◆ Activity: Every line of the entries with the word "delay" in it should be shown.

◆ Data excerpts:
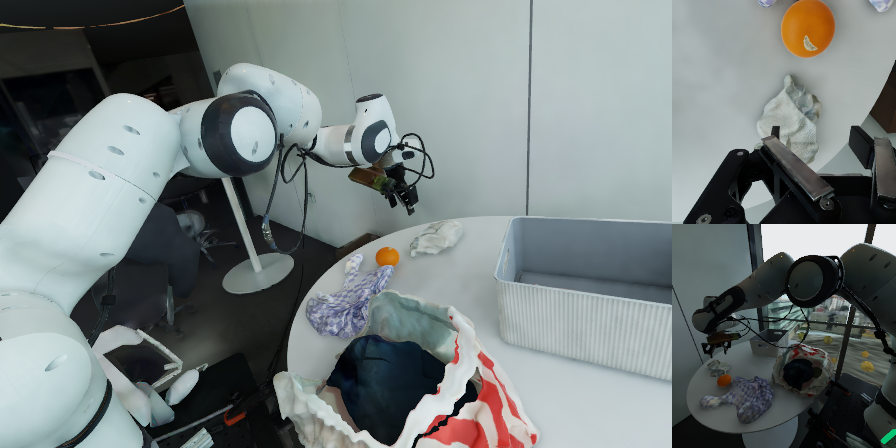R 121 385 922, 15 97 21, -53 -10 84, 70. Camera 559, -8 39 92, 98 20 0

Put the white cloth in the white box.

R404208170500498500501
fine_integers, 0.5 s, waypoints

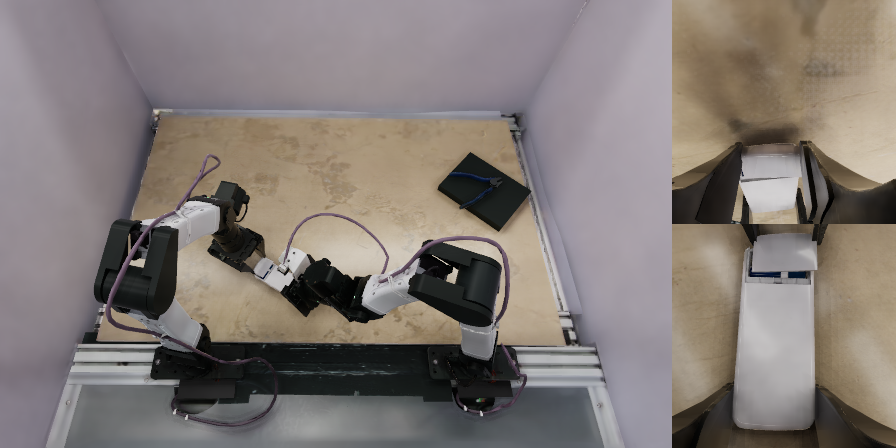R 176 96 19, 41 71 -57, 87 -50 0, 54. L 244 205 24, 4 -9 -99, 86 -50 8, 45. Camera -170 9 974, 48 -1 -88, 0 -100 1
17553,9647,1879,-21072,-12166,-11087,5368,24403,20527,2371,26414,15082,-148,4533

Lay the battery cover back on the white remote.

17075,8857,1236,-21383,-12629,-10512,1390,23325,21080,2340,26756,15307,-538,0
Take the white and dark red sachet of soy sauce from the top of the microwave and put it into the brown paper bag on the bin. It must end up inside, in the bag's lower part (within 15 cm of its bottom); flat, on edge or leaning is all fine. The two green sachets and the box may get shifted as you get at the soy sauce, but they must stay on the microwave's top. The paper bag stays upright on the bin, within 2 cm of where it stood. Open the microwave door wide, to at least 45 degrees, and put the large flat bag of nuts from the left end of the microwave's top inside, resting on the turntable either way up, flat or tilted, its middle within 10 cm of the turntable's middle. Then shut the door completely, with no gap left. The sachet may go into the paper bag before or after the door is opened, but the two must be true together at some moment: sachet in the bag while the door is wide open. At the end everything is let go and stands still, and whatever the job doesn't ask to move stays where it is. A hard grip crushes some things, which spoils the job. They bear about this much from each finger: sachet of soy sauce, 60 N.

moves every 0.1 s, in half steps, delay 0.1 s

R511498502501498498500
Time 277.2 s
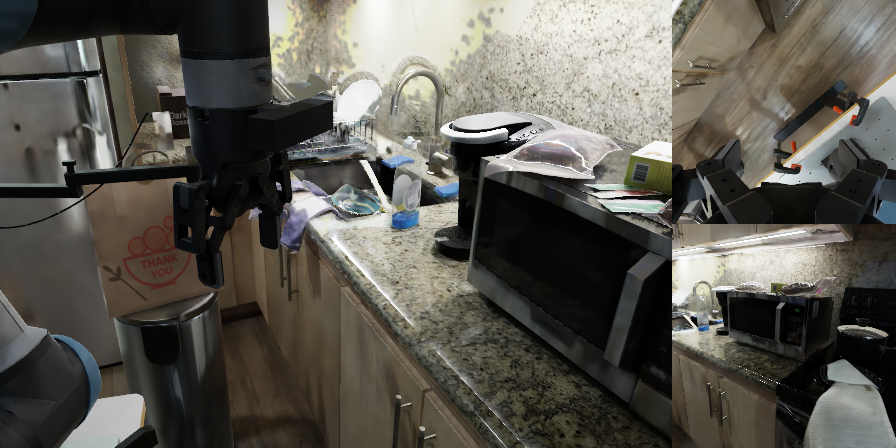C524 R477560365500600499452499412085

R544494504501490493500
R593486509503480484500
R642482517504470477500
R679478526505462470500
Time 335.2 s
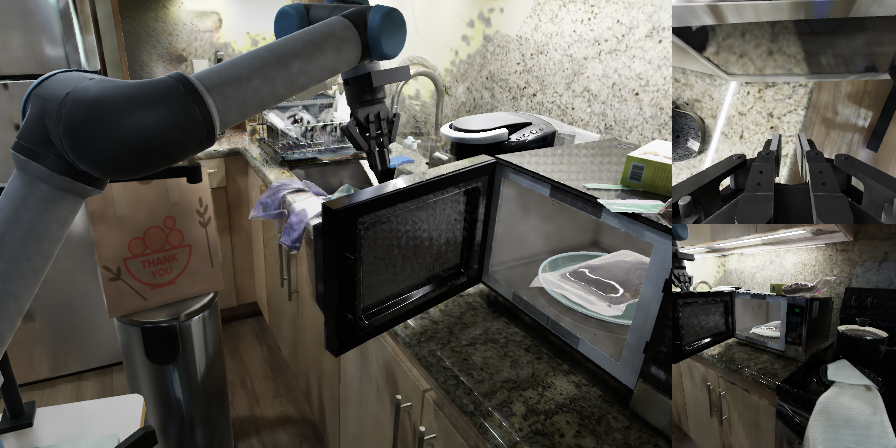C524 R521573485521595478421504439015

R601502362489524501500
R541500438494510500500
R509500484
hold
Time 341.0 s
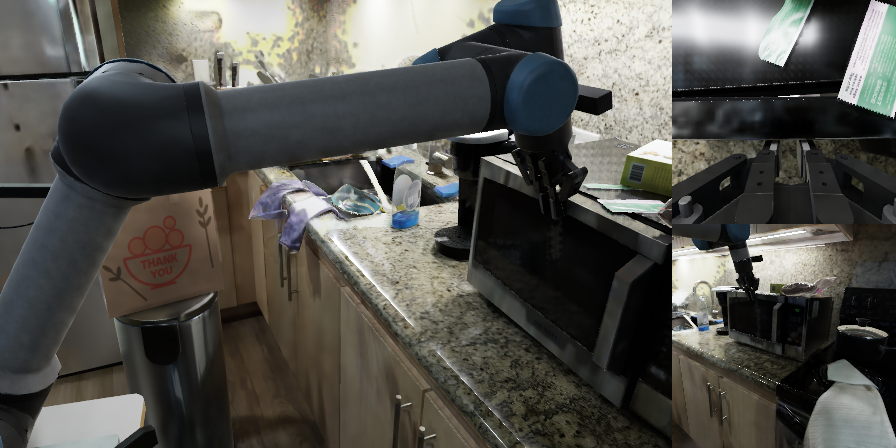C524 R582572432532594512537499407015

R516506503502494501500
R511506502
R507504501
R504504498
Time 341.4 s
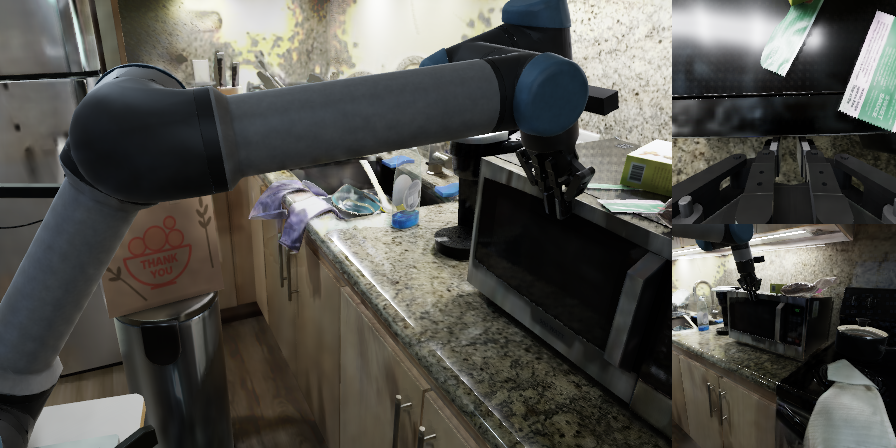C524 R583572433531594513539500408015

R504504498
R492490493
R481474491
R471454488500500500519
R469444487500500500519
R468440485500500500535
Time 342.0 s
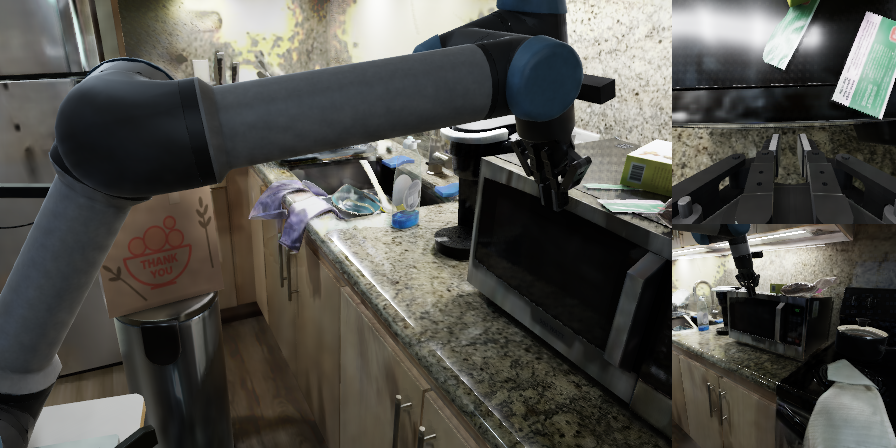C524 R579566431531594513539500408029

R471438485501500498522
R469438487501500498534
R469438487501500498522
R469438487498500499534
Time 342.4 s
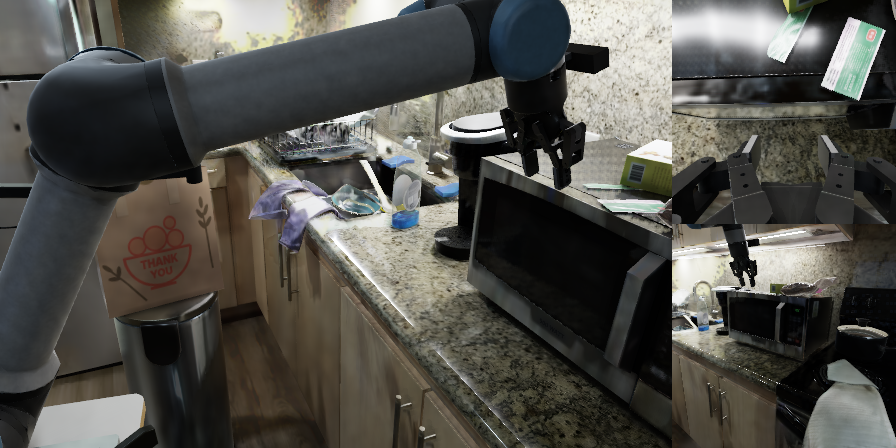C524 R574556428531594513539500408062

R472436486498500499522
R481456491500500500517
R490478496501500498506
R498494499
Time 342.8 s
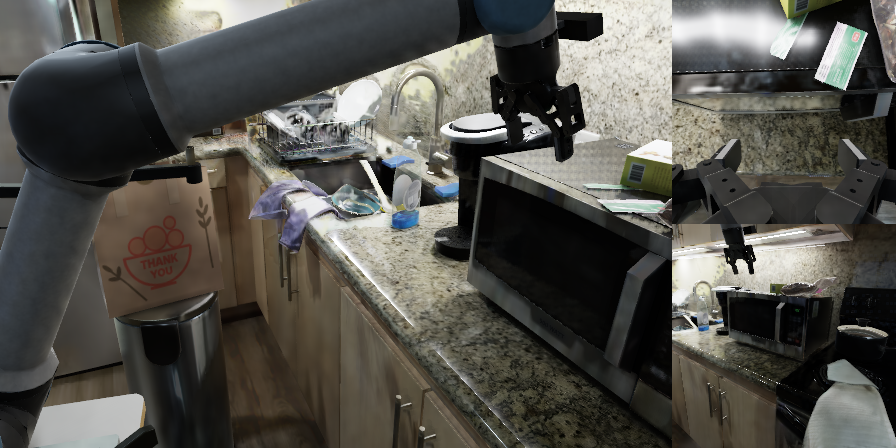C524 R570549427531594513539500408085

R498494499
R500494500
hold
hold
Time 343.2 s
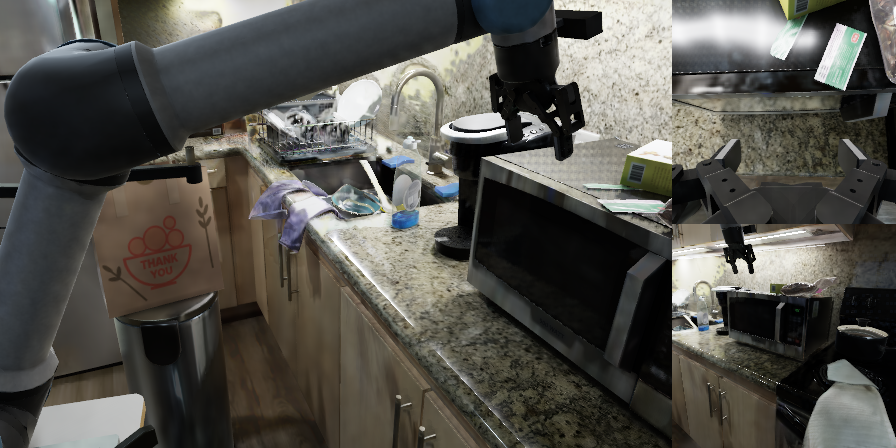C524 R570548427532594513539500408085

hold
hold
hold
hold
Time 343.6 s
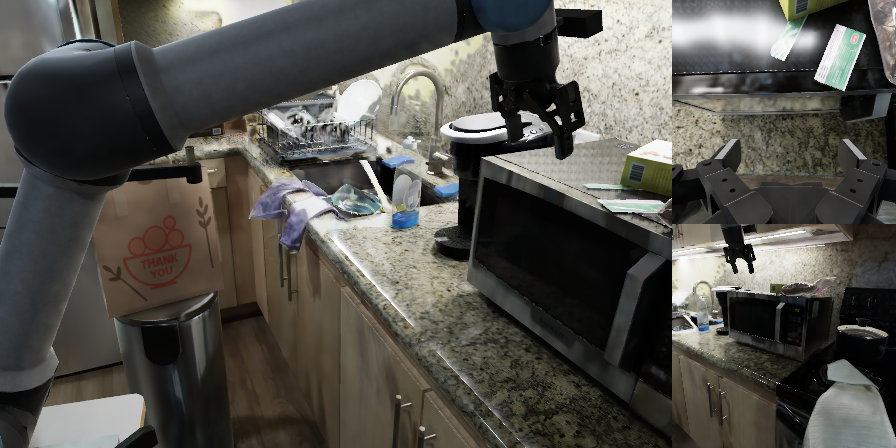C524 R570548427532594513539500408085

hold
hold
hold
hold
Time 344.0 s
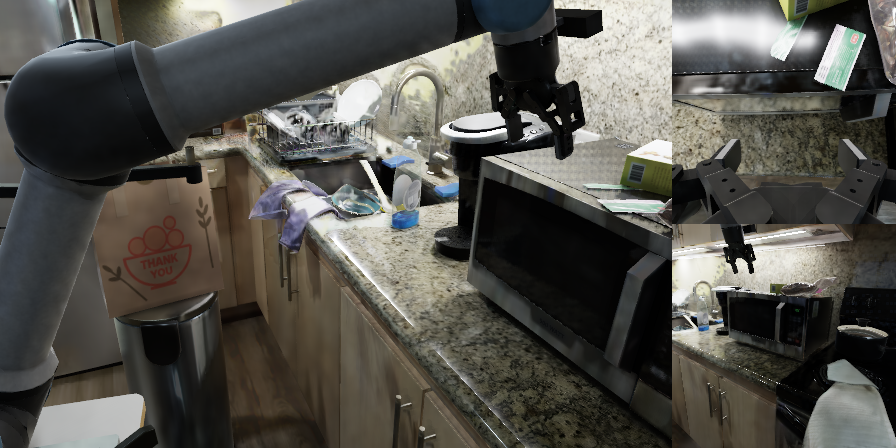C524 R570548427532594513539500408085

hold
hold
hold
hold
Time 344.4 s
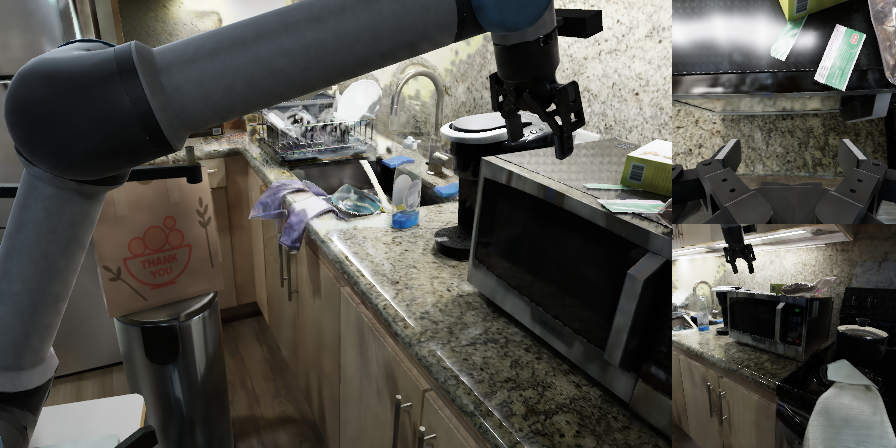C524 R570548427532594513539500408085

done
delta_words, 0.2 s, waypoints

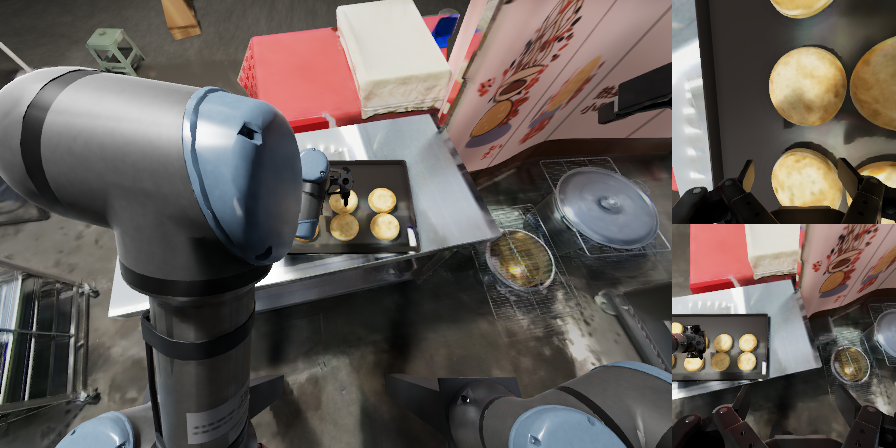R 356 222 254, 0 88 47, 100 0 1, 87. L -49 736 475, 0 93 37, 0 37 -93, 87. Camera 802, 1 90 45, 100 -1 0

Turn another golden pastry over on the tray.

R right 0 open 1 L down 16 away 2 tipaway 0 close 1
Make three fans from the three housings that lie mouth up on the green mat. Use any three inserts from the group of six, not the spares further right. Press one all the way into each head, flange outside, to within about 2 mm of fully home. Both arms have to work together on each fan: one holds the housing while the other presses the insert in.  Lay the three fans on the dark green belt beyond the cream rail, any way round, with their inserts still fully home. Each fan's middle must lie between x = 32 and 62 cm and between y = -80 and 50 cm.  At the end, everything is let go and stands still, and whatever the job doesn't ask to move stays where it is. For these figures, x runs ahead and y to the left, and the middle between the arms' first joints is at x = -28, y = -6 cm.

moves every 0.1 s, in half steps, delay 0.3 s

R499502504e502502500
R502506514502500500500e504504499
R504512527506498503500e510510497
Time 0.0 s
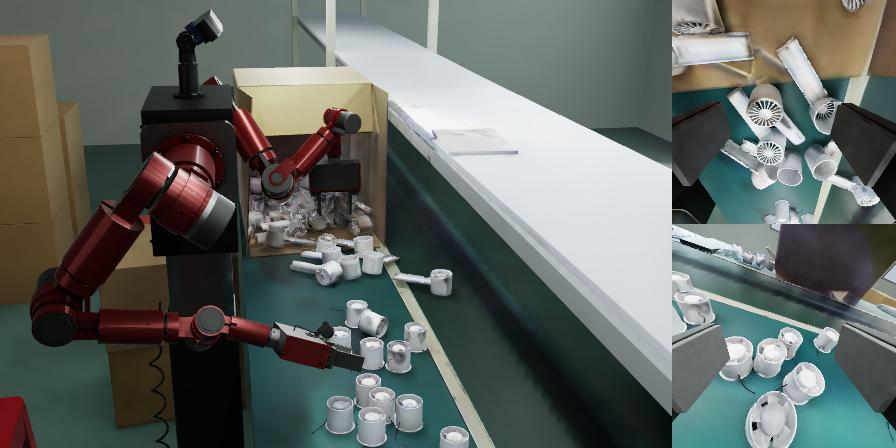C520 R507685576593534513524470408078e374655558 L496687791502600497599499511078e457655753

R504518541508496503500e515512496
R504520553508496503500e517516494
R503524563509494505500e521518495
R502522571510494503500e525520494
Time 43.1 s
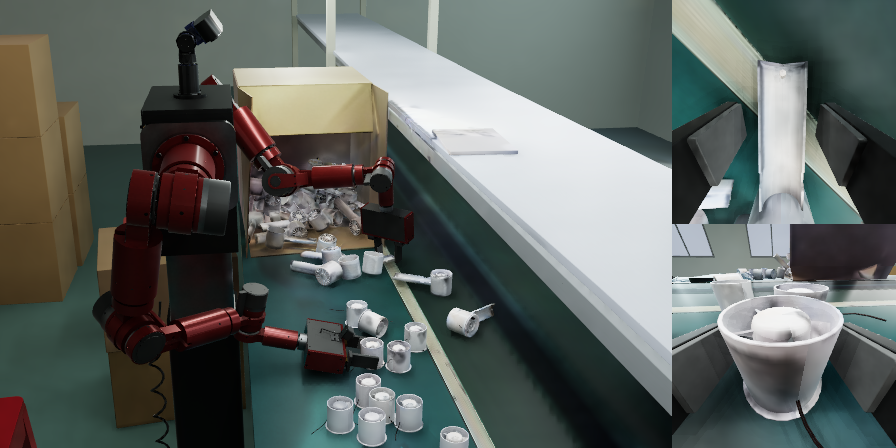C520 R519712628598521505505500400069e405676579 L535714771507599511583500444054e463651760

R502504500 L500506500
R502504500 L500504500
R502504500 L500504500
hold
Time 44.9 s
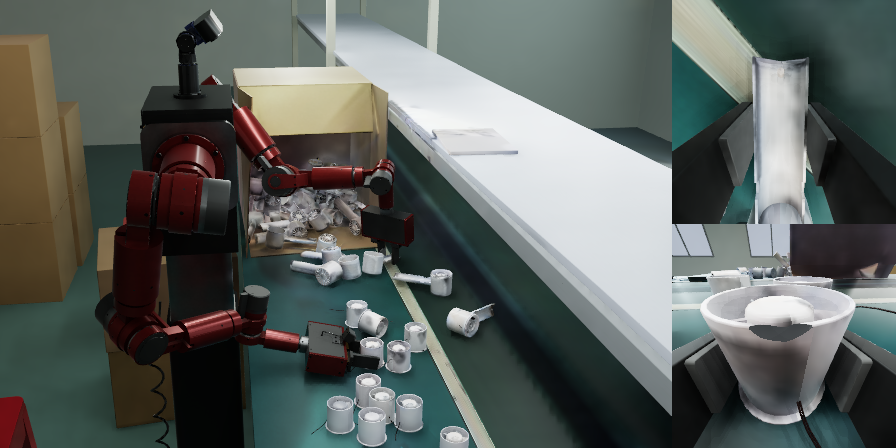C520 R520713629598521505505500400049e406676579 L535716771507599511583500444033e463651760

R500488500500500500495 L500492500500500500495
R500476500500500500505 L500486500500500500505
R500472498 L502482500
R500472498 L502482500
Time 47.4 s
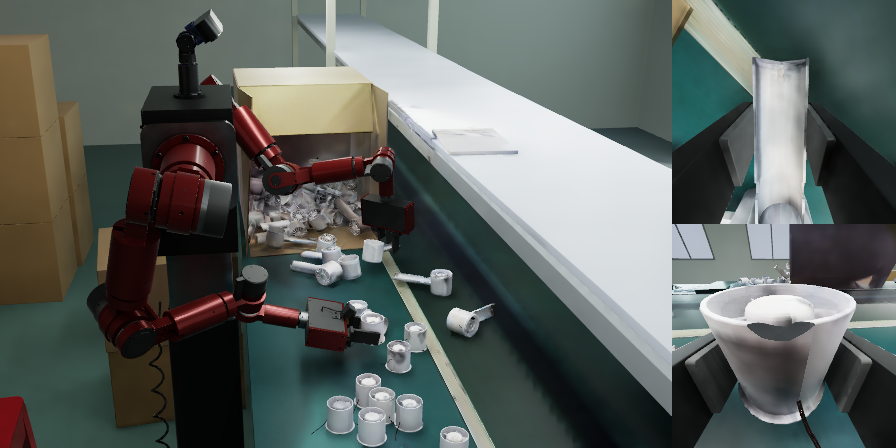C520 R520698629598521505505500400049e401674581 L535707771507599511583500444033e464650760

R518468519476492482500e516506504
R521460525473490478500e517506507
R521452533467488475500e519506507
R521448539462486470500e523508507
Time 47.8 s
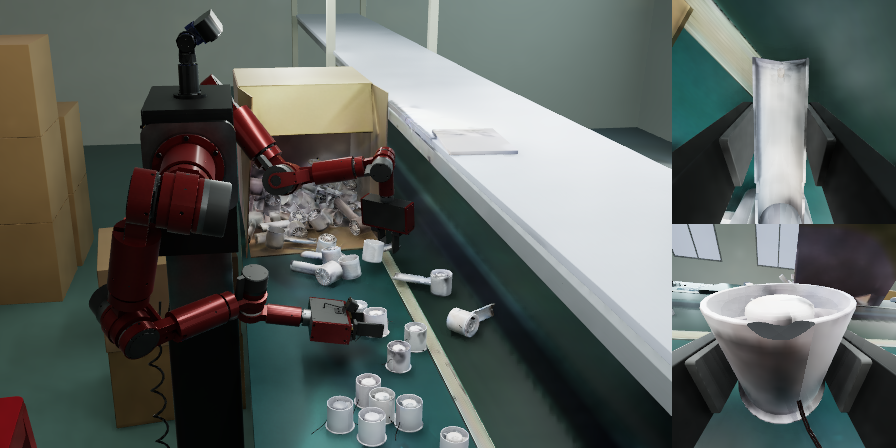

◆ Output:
moves every 0.1 s, in half steps, delay 0.1 s
moves every 0.1 s, in half steps, delay 0.3 s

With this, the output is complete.